Precisely, because man is an ontological being, an independent person, irrespective of age, the quality of the face, of the body, of his social station, his financial condition, his sex and his racial descent, Orthodox theology regards him as a "microcosm," micrography of all humanity. One reason that the Orthodox Church condemns abortions and allows the infant participation in the mystical life of baptism, Chrismation and the Eucharist is because it regards the embryo or the infant itself as a person --a psychosomatic being. Both body and soul have the same beginning and contain each other. "When the body and soul have the same beginning and contain each other. "When the body and soul were created, neither of the two was created first and the other second, "according to John Damascene. (27) The Patristic anthropology combined the best philosophic elements of the ancient Greeks and, in truth, the Socratic ethical tradition and the Biblical teaching concerning man. It created a blend, a Christian humanism that is of contemporary value. In an era in which people have walked on the moon and others boast that in twenty years they will create a man from a single cell organism, but also an era when 70% of the world's human population is deprived of daily bread, the words of St. John Chrysostom possess a current meaning and renders an answerto the general question: How do you confront the sick and needy as person?
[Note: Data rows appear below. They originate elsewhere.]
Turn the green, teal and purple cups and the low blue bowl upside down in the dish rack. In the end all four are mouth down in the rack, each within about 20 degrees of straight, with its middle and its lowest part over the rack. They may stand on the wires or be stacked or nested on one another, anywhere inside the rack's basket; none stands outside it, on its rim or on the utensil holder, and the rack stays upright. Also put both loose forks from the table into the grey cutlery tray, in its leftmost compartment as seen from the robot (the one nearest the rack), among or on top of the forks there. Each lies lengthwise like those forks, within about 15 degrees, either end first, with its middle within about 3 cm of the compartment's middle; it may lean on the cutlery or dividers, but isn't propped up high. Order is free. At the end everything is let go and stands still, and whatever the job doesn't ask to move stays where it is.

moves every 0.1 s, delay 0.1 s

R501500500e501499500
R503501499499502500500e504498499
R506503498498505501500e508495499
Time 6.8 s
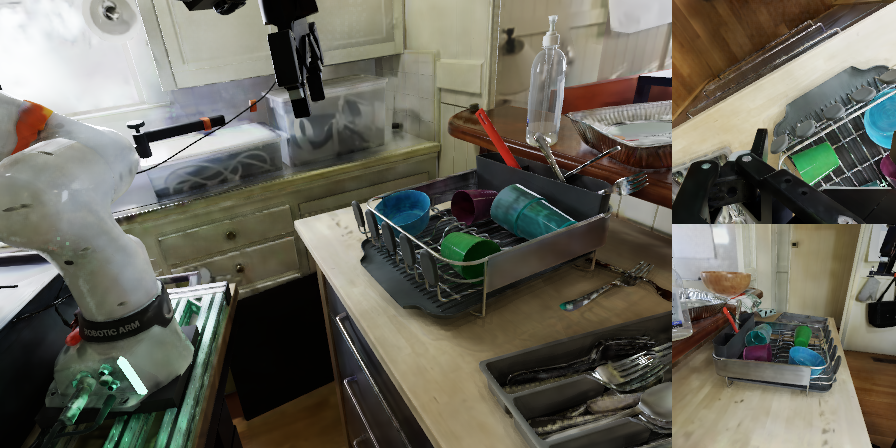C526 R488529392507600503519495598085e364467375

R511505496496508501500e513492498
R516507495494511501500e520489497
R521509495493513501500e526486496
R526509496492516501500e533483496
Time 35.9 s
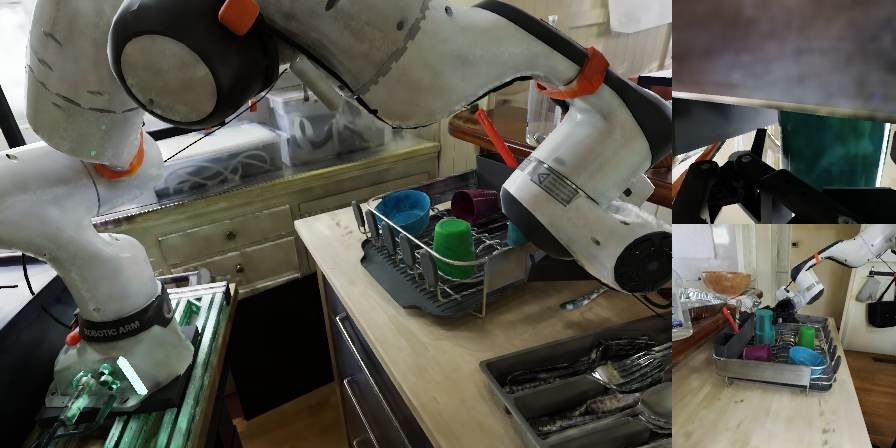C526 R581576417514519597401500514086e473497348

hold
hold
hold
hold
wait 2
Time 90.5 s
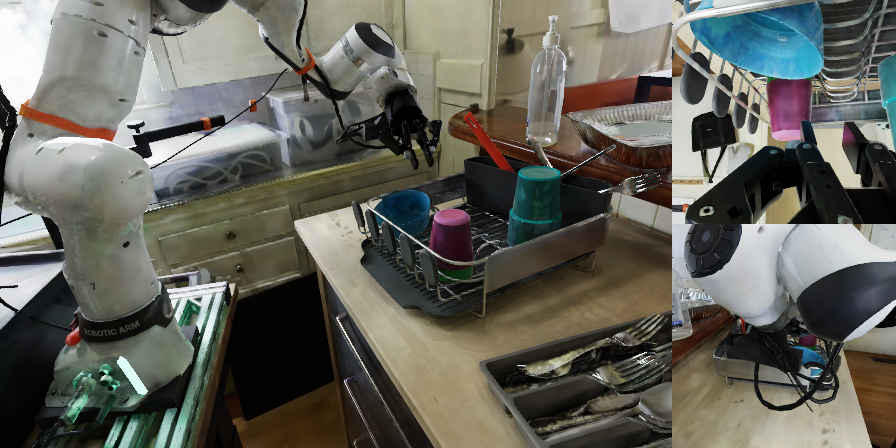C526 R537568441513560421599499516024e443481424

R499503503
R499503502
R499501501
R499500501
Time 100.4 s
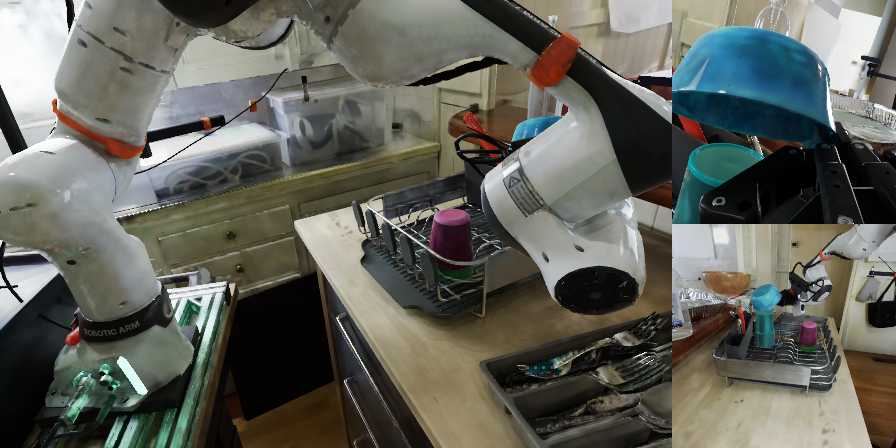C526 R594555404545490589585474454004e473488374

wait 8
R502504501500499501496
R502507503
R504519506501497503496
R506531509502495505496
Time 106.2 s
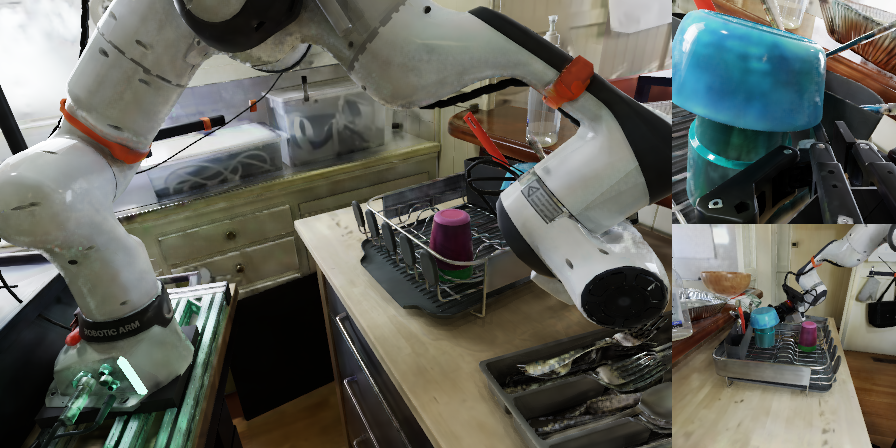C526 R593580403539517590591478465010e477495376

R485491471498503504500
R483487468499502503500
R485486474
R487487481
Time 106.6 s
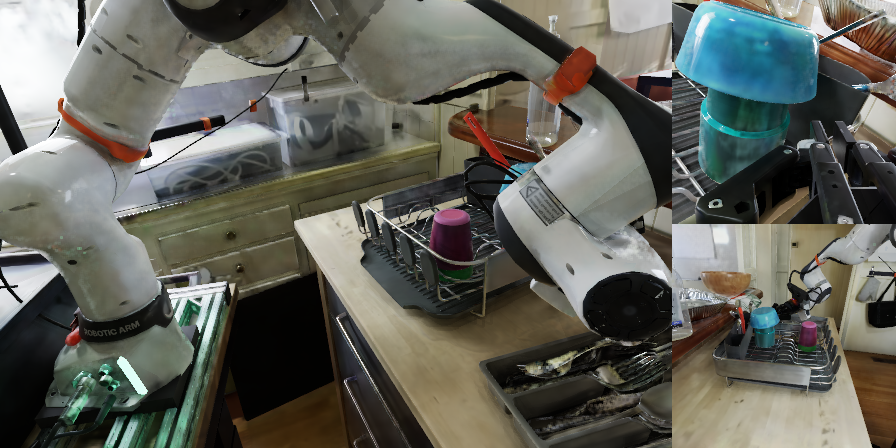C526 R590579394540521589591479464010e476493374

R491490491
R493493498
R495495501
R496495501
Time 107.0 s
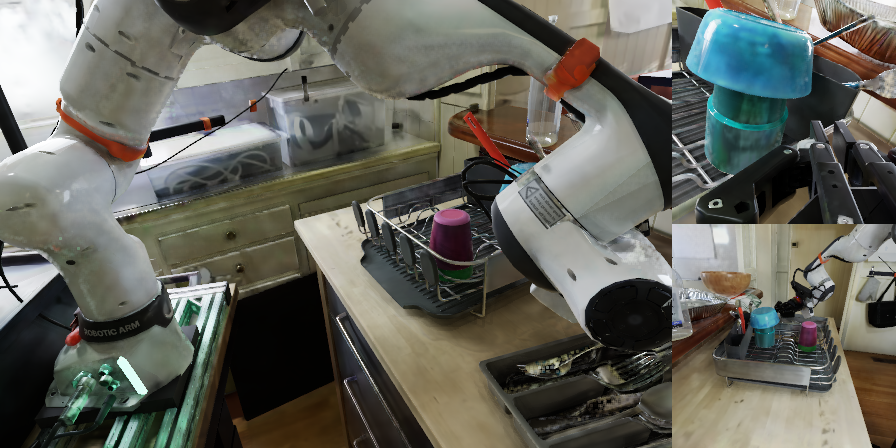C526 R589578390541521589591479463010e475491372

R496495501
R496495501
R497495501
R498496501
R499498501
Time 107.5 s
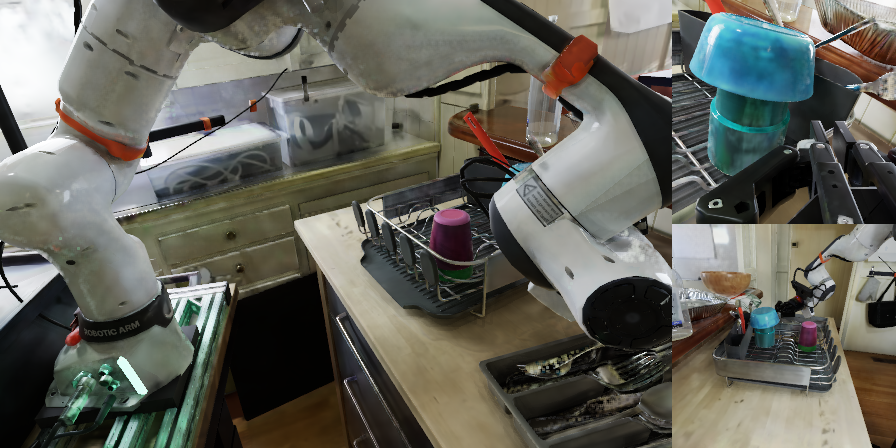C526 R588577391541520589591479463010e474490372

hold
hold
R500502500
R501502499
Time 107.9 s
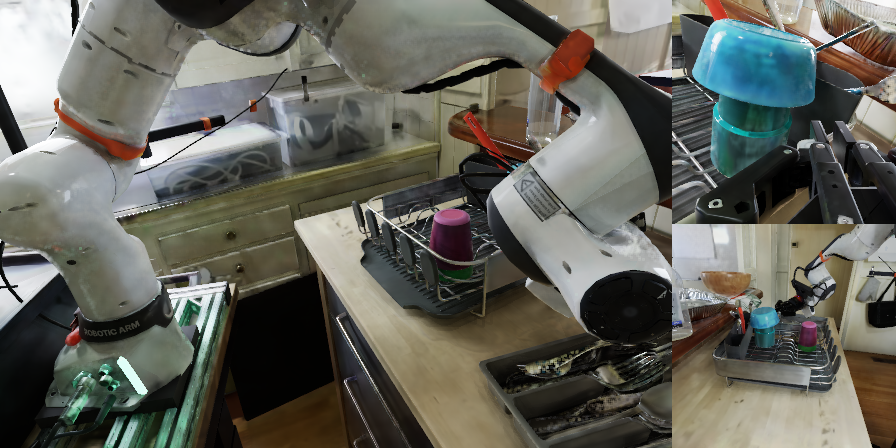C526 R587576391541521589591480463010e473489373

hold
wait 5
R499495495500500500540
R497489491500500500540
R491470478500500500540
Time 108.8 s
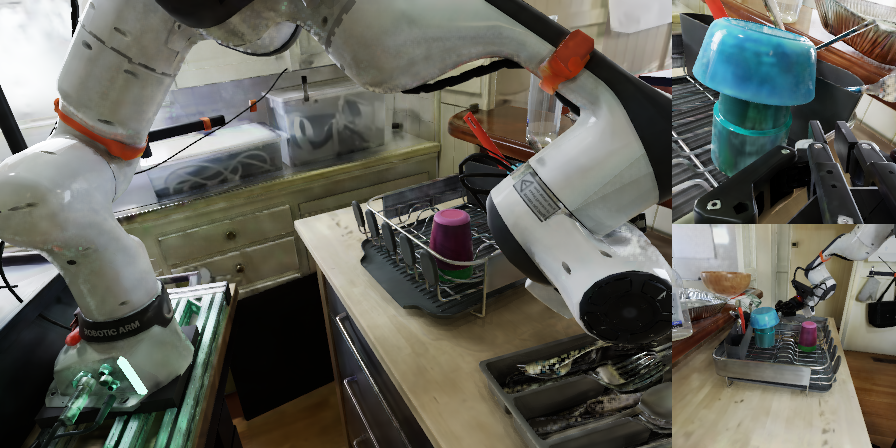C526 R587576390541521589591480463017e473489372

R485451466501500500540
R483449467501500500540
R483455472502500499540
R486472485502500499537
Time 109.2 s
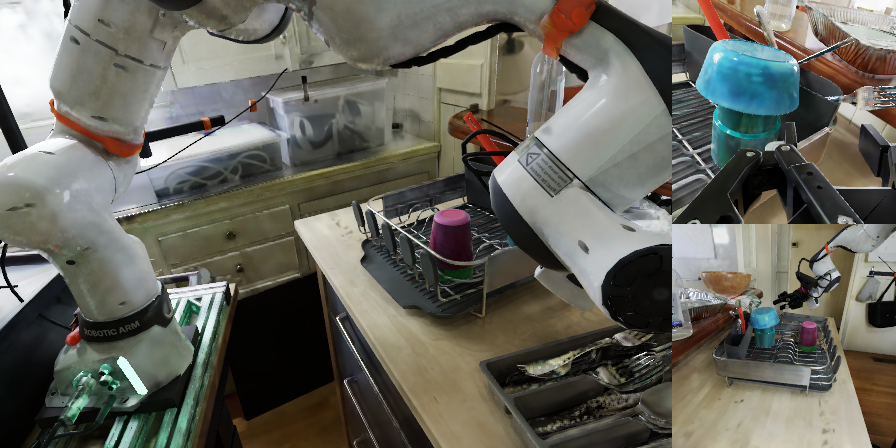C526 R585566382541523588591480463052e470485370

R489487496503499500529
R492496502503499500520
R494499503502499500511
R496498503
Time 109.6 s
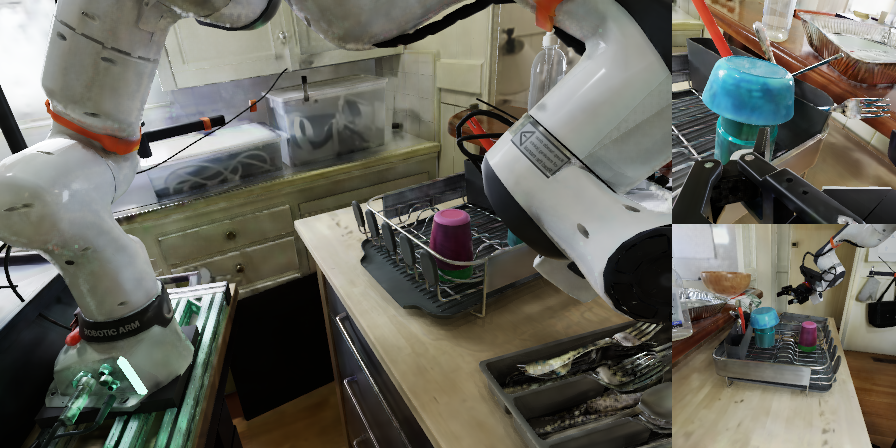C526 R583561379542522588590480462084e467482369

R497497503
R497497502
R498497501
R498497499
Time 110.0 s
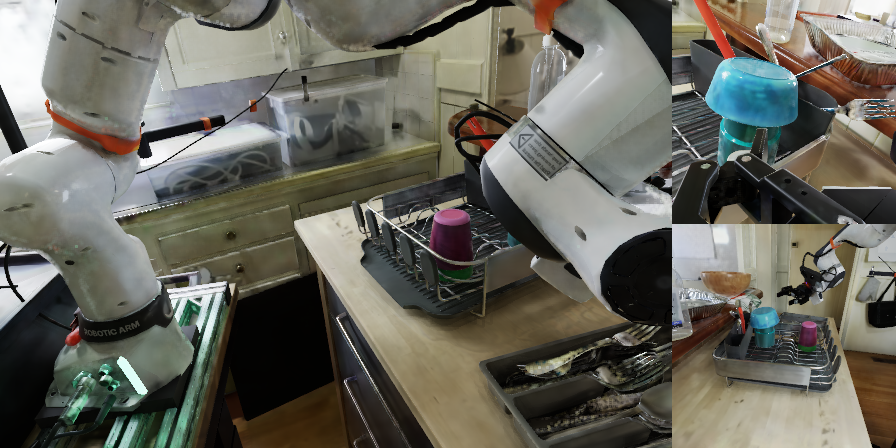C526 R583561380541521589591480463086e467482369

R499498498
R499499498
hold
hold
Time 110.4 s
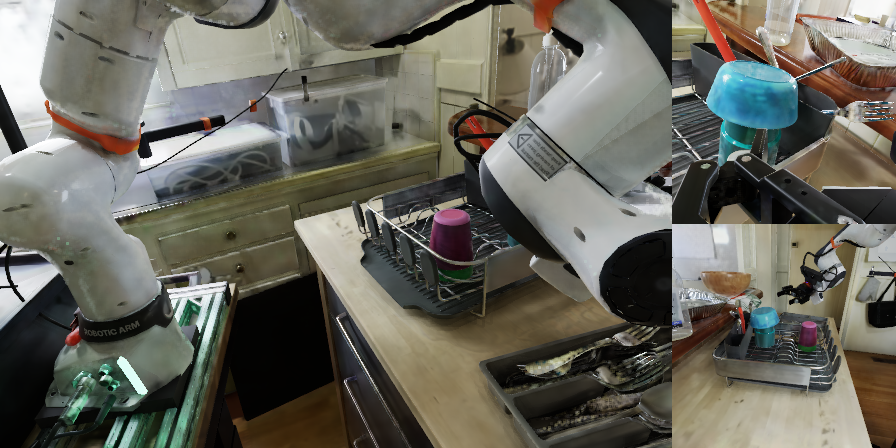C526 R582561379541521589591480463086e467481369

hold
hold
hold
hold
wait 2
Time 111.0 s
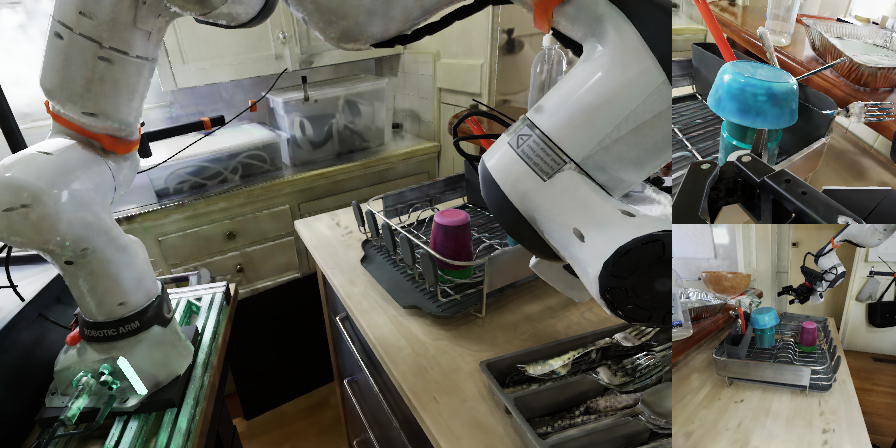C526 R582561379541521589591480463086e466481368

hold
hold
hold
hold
Let us hear the Holy Father as he writes the following moving words, "I do not show any aversion to any person because each person is worthy of great attention as a creature of God even though he may be a simple slave. I do notconsider social class, but virtue, and I do not face the master or the servant, but the human person, for whom the heavens opened, the sun shines, the moon sets, the air fills everything, the wells bubble their water, the sea stretches out, for whom the only begotten Son of God became man. My master was slaughtered and shed his blood for man. And who am I that I should scorn a man? How will I ever be forgiven for this?" (28)

After the many years of development of Greco-Christian anthropology, we see that man is the boundary of the created and the uncreated, the visible and the invisible psychosomatic being endowed with vast possibilities and potentialities, that with God's cooperation and the proper use of his will, man can overcome space and time and enter into the sphere of the eternal presence and communion with his Creator God. All this is enough concerning the Greco-Christian meaning of person.



D


The theme "The Confrontation of the Sick as a Person" gives rise to the question of what does contemporary medicine have to say about the meaning of the person and how does an Orthodox theologian envision the relationships between medical science and man as person. Is it possible for us to speak of trends in medical science?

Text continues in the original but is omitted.